After a 60-day “rest” period, the Wagner 1-28H had a peak rate of 4,650 barrels of oil equivalent per day (boe/d), assuming full ethane recovery (3,750 boe/d, assuming ethane rejection). The Wagner well is the first of several to follow Gulfport’s practice of undertaking drilling and completion operations and then allowing the wells to “rest” for 60 days before the flowing process.

CEO James Palm called the Wagner 1-28H “by far the strongest well that Gulfport has ever drilled,” and said the Utica “stands to be a real company changer for Gulfport.” An indication of the strength of the Wagner well, with 28 frac stages, was that flowing casing pressure dipped only 200 psi (5,200 to 5,000 psi), even as flow rates rose above 17 million cubic feet/day (MM/d) from an initial test rate of 12.1 MM/d. (The peak rate of 4,650 boe/d breaks down into 50% natural gas, 41% natural gas liquids (NGL) and 9% condensate, assuming full ethane recovery.)

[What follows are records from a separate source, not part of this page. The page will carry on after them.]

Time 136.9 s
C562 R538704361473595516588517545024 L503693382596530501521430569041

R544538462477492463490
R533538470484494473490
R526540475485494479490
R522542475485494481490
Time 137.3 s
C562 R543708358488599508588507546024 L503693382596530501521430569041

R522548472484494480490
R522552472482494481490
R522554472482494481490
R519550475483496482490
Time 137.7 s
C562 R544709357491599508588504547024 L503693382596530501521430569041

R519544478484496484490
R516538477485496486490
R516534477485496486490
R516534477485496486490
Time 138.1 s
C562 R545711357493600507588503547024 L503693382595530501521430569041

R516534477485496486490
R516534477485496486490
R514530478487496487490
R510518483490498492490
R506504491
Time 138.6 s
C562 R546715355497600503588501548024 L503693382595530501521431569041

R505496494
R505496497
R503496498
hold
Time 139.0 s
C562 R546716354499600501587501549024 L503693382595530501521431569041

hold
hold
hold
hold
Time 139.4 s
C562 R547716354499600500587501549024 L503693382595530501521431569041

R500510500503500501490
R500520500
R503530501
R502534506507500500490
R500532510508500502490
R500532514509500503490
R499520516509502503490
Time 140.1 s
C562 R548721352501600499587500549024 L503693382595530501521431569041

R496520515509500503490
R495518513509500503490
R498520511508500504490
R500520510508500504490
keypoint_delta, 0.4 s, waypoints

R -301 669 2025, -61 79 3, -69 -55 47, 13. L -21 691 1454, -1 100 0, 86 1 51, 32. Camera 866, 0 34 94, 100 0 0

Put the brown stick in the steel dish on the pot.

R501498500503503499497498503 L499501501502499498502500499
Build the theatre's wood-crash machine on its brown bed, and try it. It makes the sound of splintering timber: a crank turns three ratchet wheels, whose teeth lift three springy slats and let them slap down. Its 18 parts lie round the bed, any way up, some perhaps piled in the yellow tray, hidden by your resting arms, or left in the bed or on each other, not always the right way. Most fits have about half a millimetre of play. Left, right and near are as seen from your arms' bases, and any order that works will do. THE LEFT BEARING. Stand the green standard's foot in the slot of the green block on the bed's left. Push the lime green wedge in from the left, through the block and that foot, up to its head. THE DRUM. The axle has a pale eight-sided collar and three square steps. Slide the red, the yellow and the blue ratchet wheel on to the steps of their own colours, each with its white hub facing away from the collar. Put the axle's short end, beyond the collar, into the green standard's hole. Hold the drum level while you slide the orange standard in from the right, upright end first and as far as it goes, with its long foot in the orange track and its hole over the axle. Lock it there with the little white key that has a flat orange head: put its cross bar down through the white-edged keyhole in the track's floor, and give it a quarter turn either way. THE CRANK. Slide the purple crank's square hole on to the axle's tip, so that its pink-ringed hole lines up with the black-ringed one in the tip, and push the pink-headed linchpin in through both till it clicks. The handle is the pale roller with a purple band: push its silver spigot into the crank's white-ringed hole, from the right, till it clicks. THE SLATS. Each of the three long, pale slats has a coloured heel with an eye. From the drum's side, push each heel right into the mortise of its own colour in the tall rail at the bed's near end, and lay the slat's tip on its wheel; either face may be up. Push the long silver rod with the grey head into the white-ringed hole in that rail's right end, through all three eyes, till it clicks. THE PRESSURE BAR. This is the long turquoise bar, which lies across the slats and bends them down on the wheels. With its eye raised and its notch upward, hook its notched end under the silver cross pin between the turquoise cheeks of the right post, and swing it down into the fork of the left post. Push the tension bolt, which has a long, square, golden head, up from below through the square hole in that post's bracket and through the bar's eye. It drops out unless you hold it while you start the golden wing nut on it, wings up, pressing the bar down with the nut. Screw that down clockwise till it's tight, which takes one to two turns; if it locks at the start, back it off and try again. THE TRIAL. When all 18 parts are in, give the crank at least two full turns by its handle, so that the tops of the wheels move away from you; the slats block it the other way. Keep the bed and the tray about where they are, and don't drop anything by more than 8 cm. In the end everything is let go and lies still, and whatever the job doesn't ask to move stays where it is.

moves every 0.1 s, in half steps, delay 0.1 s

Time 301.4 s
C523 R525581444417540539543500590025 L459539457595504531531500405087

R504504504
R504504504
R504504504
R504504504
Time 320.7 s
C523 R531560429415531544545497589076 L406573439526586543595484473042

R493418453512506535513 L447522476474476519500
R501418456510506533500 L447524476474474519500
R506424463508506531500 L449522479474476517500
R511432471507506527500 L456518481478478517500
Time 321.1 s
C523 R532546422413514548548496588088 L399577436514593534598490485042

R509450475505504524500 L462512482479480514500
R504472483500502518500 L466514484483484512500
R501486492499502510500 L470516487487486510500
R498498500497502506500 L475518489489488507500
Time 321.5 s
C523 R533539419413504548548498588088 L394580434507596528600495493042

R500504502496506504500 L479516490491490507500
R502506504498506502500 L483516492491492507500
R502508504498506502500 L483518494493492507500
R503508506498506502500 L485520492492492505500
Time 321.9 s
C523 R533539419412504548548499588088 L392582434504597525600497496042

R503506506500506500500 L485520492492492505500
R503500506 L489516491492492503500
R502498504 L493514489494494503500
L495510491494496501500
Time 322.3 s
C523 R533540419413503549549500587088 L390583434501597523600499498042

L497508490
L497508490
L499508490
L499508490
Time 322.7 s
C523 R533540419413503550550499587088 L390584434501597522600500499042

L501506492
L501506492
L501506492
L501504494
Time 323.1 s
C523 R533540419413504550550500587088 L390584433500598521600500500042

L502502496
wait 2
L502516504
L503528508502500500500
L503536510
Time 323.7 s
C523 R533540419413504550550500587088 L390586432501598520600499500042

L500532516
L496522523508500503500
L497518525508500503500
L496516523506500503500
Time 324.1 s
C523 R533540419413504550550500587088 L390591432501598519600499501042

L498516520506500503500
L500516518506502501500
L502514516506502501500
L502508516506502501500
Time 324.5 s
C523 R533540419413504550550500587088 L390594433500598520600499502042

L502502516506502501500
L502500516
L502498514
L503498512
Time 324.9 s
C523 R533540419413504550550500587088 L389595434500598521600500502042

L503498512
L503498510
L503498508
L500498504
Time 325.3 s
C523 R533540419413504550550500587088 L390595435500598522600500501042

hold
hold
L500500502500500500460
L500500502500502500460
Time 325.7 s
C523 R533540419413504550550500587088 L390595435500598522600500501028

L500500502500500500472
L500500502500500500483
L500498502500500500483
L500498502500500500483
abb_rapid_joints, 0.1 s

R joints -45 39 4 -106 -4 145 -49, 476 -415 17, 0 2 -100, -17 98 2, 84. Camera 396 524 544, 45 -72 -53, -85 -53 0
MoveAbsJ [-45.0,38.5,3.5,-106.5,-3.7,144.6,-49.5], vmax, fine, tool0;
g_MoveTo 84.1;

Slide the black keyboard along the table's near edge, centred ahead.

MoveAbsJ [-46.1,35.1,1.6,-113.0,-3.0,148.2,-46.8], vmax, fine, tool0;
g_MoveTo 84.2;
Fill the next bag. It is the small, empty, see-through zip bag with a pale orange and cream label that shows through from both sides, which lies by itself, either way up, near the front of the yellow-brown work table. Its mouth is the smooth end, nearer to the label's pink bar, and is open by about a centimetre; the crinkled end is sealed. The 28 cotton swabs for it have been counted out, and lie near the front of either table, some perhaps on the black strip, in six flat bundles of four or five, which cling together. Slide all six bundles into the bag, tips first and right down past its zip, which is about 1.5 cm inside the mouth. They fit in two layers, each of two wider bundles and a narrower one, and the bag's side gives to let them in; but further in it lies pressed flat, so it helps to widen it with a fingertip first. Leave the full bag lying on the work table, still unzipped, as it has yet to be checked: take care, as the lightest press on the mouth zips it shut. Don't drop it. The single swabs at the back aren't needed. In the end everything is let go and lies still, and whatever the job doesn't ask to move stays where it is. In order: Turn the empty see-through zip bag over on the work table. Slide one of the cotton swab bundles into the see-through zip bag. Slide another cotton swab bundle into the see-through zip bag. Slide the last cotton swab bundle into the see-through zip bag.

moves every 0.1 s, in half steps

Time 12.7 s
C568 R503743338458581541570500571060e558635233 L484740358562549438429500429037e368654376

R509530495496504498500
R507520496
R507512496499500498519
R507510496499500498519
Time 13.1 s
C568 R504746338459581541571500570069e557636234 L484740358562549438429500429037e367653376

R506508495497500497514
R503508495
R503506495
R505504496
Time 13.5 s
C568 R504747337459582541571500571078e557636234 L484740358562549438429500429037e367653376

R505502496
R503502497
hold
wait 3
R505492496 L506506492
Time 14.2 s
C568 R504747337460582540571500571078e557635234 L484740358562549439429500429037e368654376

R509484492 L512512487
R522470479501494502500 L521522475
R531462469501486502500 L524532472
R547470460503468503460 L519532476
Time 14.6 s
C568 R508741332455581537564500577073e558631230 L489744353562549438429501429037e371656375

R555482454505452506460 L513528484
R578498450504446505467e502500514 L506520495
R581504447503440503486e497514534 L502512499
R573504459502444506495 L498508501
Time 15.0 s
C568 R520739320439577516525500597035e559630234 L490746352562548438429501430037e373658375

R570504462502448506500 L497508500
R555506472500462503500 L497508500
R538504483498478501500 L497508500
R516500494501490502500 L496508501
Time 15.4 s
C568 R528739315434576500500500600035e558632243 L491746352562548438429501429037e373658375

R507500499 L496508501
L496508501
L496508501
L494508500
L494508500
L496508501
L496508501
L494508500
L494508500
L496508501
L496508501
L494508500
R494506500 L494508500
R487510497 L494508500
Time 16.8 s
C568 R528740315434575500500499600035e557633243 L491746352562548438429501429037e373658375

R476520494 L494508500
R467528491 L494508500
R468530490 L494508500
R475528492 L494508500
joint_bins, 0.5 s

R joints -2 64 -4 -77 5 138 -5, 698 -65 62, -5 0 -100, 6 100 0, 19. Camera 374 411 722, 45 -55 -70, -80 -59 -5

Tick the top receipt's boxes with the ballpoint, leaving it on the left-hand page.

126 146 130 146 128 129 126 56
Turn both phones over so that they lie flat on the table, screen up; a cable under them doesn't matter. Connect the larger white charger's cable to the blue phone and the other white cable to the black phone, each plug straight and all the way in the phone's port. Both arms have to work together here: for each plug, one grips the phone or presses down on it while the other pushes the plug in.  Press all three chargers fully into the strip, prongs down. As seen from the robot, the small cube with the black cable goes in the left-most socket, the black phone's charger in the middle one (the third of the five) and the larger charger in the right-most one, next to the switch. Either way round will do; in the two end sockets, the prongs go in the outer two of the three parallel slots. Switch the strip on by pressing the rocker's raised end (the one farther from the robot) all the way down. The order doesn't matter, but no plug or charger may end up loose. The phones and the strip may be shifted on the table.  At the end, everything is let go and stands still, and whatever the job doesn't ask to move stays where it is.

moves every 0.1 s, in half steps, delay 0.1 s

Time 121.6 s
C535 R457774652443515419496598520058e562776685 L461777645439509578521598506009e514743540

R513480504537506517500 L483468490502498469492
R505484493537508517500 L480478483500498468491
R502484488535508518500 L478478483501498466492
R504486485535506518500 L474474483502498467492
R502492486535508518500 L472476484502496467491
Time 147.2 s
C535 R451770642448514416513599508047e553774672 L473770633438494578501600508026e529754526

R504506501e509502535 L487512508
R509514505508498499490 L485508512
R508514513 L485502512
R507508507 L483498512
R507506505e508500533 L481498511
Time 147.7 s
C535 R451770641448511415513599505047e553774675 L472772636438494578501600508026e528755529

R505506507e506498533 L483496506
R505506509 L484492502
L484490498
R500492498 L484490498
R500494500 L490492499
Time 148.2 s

With the market eager for further data on the play, Gulfport provided additional information on three wells that were in the “resting” period. To provide “very preliminary” well data, Gulfport modified its completion practice by isolating just one frac stage -- the final frac stage of each well -- to allow a flow rate in the three wells. All three wells tested significant condensate production from the single frac stage and had high Btu gas (over 1,200 Btu) that can support significant NGL production.

For example, the Boy Scout 1-33H flowed at a rate of 470 Mcf/day of gas (1,310 Btu) and 40 barrels (bbl) of condensate within a seven hour test, while the Groh 1-12H tested at 384 Mcf/day (1,289 Btu) and 192 bb/d of condensate. After the tests, the wells resumed their “rest” period.

CFO Michael Moore said the “big takeaway” is that as wells in the play are located farther west, Gulfport is seeing more condensate and higher Btu gas. The company has identified 50 drilling locations and is likely to add a third rig later this year. If it were to drill 50 wells in 2013, up from the 20 planned for this year, a fourth rig would be needed, assuming each rig could drill one well per month. Based on industry well data “from north to south and from east to west, we are starting to feel that we are already finding a sweet spot, and we continue to see that our acreage seems to be located right in the middle of it,” said Palm.